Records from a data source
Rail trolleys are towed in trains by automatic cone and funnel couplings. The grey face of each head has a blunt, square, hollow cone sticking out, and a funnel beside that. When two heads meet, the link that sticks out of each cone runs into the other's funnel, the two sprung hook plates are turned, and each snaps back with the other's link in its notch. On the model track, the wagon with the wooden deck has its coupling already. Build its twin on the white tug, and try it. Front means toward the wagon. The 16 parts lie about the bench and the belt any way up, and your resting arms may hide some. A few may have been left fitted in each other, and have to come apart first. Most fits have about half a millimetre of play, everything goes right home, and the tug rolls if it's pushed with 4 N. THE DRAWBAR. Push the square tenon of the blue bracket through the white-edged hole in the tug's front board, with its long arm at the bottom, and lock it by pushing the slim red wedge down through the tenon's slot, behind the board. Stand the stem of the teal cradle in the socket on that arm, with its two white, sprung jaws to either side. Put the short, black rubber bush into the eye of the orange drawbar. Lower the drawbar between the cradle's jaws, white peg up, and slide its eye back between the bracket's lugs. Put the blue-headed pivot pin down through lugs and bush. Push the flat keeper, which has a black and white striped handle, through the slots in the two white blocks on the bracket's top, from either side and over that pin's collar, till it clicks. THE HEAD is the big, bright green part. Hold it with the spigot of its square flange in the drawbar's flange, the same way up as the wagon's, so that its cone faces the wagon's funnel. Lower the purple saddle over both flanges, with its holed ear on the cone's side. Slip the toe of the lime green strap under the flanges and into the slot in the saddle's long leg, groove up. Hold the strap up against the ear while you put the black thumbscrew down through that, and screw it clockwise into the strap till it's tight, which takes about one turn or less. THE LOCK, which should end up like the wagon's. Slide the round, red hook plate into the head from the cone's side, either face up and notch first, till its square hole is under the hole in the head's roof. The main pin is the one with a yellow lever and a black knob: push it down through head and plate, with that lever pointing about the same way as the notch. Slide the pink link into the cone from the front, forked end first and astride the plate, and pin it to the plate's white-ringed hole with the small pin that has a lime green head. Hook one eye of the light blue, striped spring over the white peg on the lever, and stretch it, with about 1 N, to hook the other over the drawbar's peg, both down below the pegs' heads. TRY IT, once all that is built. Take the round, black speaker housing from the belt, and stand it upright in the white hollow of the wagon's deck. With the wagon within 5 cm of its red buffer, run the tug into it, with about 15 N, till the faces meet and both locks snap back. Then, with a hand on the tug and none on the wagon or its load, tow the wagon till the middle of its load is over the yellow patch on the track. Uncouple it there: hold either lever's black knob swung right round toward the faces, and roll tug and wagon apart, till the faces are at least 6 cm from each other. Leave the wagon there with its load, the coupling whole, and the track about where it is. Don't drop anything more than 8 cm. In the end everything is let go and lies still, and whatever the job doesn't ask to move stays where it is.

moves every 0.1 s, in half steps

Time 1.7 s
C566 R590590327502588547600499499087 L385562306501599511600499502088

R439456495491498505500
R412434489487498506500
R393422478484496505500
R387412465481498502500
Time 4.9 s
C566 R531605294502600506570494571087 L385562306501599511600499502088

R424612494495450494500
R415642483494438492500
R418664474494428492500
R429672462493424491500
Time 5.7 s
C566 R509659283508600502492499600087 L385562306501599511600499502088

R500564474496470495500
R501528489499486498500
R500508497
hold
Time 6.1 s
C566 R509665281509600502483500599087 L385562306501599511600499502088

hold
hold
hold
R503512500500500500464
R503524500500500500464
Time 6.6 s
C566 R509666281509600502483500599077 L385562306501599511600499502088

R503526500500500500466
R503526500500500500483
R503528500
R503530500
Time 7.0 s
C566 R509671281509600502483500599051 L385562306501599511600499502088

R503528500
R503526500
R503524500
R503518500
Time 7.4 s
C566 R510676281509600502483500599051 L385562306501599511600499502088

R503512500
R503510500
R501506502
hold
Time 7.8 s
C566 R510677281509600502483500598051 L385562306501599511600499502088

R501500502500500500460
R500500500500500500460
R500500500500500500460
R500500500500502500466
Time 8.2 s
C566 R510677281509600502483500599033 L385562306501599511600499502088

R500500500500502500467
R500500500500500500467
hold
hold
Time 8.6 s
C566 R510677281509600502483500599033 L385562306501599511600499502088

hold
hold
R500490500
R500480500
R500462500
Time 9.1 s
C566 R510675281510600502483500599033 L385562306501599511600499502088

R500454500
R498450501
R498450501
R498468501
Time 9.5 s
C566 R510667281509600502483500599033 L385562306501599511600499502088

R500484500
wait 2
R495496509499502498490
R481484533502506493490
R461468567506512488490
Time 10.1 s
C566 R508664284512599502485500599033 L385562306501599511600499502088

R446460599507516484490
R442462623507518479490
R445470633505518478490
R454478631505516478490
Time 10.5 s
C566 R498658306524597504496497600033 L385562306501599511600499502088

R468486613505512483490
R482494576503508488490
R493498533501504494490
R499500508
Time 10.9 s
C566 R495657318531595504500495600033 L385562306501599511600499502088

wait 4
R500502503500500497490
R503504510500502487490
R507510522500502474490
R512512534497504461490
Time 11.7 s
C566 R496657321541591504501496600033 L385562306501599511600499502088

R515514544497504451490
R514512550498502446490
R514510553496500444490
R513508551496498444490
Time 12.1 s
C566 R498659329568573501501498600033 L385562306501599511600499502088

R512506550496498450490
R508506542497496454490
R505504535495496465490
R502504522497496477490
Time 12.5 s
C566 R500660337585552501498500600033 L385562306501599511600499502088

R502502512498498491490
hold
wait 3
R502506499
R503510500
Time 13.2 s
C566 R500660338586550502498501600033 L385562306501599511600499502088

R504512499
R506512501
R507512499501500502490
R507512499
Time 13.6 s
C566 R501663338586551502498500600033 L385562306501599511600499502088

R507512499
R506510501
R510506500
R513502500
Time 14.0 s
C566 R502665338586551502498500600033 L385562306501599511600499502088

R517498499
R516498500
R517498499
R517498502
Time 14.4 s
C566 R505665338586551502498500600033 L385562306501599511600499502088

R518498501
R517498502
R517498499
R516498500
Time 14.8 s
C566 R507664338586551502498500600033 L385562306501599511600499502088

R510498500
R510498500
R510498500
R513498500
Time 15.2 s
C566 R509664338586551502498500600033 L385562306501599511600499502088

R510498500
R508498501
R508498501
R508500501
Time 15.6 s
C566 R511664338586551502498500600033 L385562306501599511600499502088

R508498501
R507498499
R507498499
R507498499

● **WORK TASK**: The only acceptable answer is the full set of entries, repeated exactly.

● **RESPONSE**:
Rail trolleys are towed in trains by automatic cone and funnel couplings. The grey face of each head has a blunt, square, hollow cone sticking out, and a funnel beside that. When two heads meet, the link that sticks out of each cone runs into the other's funnel, the two sprung hook plates are turned, and each snaps back with the other's link in its notch. On the model track, the wagon with the wooden deck has its coupling already. Build its twin on the white tug, and try it. Front means toward the wagon. The 16 parts lie about the bench and the belt any way up, and your resting arms may hide some. A few may have been left fitted in each other, and have to come apart first. Most fits have about half a millimetre of play, everything goes right home, and the tug rolls if it's pushed with 4 N. THE DRAWBAR. Push the square tenon of the blue bracket through the white-edged hole in the tug's front board, with its long arm at the bottom, and lock it by pushing the slim red wedge down through the tenon's slot, behind the board. Stand the stem of the teal cradle in the socket on that arm, with its two white, sprung jaws to either side. Put the short, black rubber bush into the eye of the orange drawbar. Lower the drawbar between the cradle's jaws, white peg up, and slide its eye back between the bracket's lugs. Put the blue-headed pivot pin down through lugs and bush. Push the flat keeper, which has a black and white striped handle, through the slots in the two white blocks on the bracket's top, from either side and over that pin's collar, till it clicks. THE HEAD is the big, bright green part. Hold it with the spigot of its square flange in the drawbar's flange, the same way up as the wagon's, so that its cone faces the wagon's funnel. Lower the purple saddle over both flanges, with its holed ear on the cone's side. Slip the toe of the lime green strap under the flanges and into the slot in the saddle's long leg, groove up. Hold the strap up against the ear while you put the black thumbscrew down through that, and screw it clockwise into the strap till it's tight, which takes about one turn or less. THE LOCK, which should end up like the wagon's. Slide the round, red hook plate into the head from the cone's side, either face up and notch first, till its square hole is under the hole in the head's roof. The main pin is the one with a yellow lever and a black knob: push it down through head and plate, with that lever pointing about the same way as the notch. Slide the pink link into the cone from the front, forked end first and astride the plate, and pin it to the plate's white-ringed hole with the small pin that has a lime green head. Hook one eye of the light blue, striped spring over the white peg on the lever, and stretch it, with about 1 N, to hook the other over the drawbar's peg, both down below the pegs' heads. TRY IT, once all that is built. Take the round, black speaker housing from the belt, and stand it upright in the white hollow of the wagon's deck. With the wagon within 5 cm of its red buffer, run the tug into it, with about 15 N, till the faces meet and both locks snap back. Then, with a hand on the tug and none on the wagon or its load, tow the wagon till the middle of its load is over the yellow patch on the track. Uncouple it there: hold either lever's black knob swung right round toward the faces, and roll tug and wagon apart, till the faces are at least 6 cm from each other. Leave the wagon there with its load, the coupling whole, and the track about where it is. Don't drop anything more than 8 cm. In the end everything is let go and lies still, and whatever the job doesn't ask to move stays where it is.

moves every 0.1 s, in half steps

Time 1.7 s
C566 R590590327502588547600499499087 L385562306501599511600499502088

R439456495491498505500
R412434489487498506500
R393422478484496505500
R387412465481498502500
Time 4.9 s
C566 R531605294502600506570494571087 L385562306501599511600499502088

R424612494495450494500
R415642483494438492500
R418664474494428492500
R429672462493424491500
Time 5.7 s
C566 R509659283508600502492499600087 L385562306501599511600499502088

R500564474496470495500
R501528489499486498500
R500508497
hold
Time 6.1 s
C566 R509665281509600502483500599087 L385562306501599511600499502088

hold
hold
hold
R503512500500500500464
R503524500500500500464
Time 6.6 s
C566 R509666281509600502483500599077 L385562306501599511600499502088

R503526500500500500466
R503526500500500500483
R503528500
R503530500
Time 7.0 s
C566 R509671281509600502483500599051 L385562306501599511600499502088

R503528500
R503526500
R503524500
R503518500
Time 7.4 s
C566 R510676281509600502483500599051 L385562306501599511600499502088

R503512500
R503510500
R501506502
hold
Time 7.8 s
C566 R510677281509600502483500598051 L385562306501599511600499502088

R501500502500500500460
R500500500500500500460
R500500500500500500460
R500500500500502500466
Time 8.2 s
C566 R510677281509600502483500599033 L385562306501599511600499502088

R500500500500502500467
R500500500500500500467
hold
hold
Time 8.6 s
C566 R510677281509600502483500599033 L385562306501599511600499502088

hold
hold
R500490500
R500480500
R500462500
Time 9.1 s
C566 R510675281510600502483500599033 L385562306501599511600499502088

R500454500
R498450501
R498450501
R498468501
Time 9.5 s
C566 R510667281509600502483500599033 L385562306501599511600499502088

R500484500
wait 2
R495496509499502498490
R481484533502506493490
R461468567506512488490
Time 10.1 s
C566 R508664284512599502485500599033 L385562306501599511600499502088

R446460599507516484490
R442462623507518479490
R445470633505518478490
R454478631505516478490
Time 10.5 s
C566 R498658306524597504496497600033 L385562306501599511600499502088

R468486613505512483490
R482494576503508488490
R493498533501504494490
R499500508
Time 10.9 s
C566 R495657318531595504500495600033 L385562306501599511600499502088

wait 4
R500502503500500497490
R503504510500502487490
R507510522500502474490
R512512534497504461490
Time 11.7 s
C566 R496657321541591504501496600033 L385562306501599511600499502088

R515514544497504451490
R514512550498502446490
R514510553496500444490
R513508551496498444490
Time 12.1 s
C566 R498659329568573501501498600033 L385562306501599511600499502088

R512506550496498450490
R508506542497496454490
R505504535495496465490
R502504522497496477490
Time 12.5 s
C566 R500660337585552501498500600033 L385562306501599511600499502088

R502502512498498491490
hold
wait 3
R502506499
R503510500
Time 13.2 s
C566 R500660338586550502498501600033 L385562306501599511600499502088

R504512499
R506512501
R507512499501500502490
R507512499
Time 13.6 s
C566 R501663338586551502498500600033 L385562306501599511600499502088

R507512499
R506510501
R510506500
R513502500
Time 14.0 s
C566 R502665338586551502498500600033 L385562306501599511600499502088

R517498499
R516498500
R517498499
R517498502
Time 14.4 s
C566 R505665338586551502498500600033 L385562306501599511600499502088

R518498501
R517498502
R517498499
R516498500
Time 14.8 s
C566 R507664338586551502498500600033 L385562306501599511600499502088

R510498500
R510498500
R510498500
R513498500
Time 15.2 s
C566 R509664338586551502498500600033 L385562306501599511600499502088

R510498500
R508498501
R508498501
R508500501
Time 15.6 s
C566 R511664338586551502498500600033 L385562306501599511600499502088

R508498501
R507498499
R507498499
R507498499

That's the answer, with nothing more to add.